More could be saved by reducing the output stage bias. Indeed, a lower bias setting is normally used, though our samples were shipped with the high bias setting, giving a marginal improvement in sound quality.

Clearly a rather more user-friendly variation on the M200 theme is at least feasible. Since no balanced-output preamp was available, the M200s were only tried in single ended mode, fed on this occasion from Naim NAC552 and XTC Pre-1 preamps.

Sound quality

It's quite difficult to discuss the sound of an amplifier that is, quite simply, the best that we've heard to date. The purpose of a power amplifier is to amplify the source and drive the speakers and the ideal example should add no character or 'sonic signature' of its own.

That does indeed seem to be the case with this M200 Platinum. One could describe it as sounding absolutely wonderful, but that, perhaps, is the same as saying it doesn't sound at all. it simply amplifies the signal, across a wide bandwidth and dynamic range, accurately, precisely and without any apparent discernible character of its own.

Everyone's familiar with the alternative stereotype characters of valve/thermionic and transistor/solid-state amplification: the former with its delicious midrange, alongside some limitations towards the frequency extremes; the latter with its superior bandwidth and power delivery. The M200 Platinum somehow seems to supply most of the better characteristics of both approaches.

It might not have quite the romantic midband liquidity of the very best valve designs, but there's no sign of the thickening or congestion that tends to characterise solid-state devices. There's certainly no particular sweetness here, real or artificial, but neither is there any harshness.

Rather the sound delivered by the M200 seems fundamentally neutral and uncannily consistent, irrespective of the type of music played or its complexity. When asked to rock hard, they rocked hard; asked to deliver the subtle textures of orchestral strings, they handled this beautifully too. This was wholly apparent using our current reference speakers, a pair of essentially neutral PMC iB2is, which are notable for their wide bandwidth and dynamic range.

In fact, results were so impressive we took the unusual step of bringing in Rehdeko 175s.
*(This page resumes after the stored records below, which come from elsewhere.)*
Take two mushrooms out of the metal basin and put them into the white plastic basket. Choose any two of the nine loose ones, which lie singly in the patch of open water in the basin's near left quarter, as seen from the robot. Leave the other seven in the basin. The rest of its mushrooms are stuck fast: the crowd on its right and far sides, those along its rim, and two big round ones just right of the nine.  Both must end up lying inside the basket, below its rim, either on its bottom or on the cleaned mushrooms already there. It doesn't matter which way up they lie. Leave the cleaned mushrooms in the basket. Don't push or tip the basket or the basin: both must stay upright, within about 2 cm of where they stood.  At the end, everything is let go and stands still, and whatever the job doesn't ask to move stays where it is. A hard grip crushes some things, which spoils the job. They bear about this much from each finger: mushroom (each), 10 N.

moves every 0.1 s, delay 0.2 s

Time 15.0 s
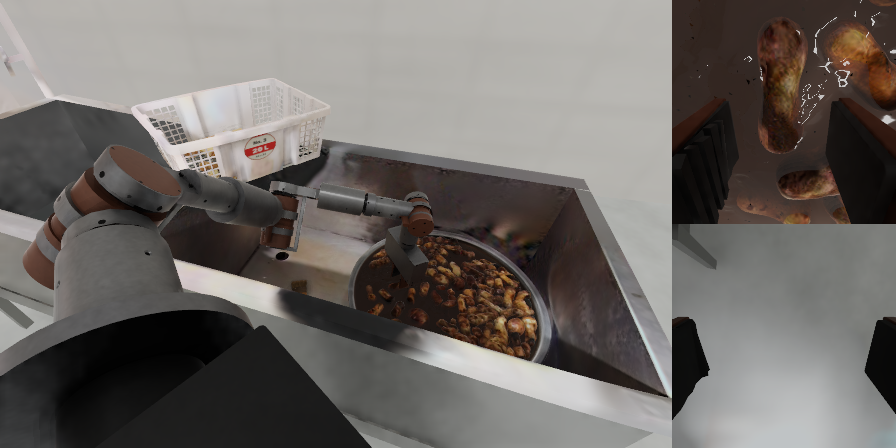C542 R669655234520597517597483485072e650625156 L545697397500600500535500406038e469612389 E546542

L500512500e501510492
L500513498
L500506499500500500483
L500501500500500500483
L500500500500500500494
Although they're far from neutral, they're still the 'fastest' speakers we've heard and possibly the most critical of amplification.

A little to our surprise, their partnership with the M200s was excellent, which only served to confirm our suspicions that this is one of the very finest power amplifiers on the planet. The practical considerations of excessive heat output, plus some mechanical hum remain something of a deterrent, but are, at least, potentially soluble.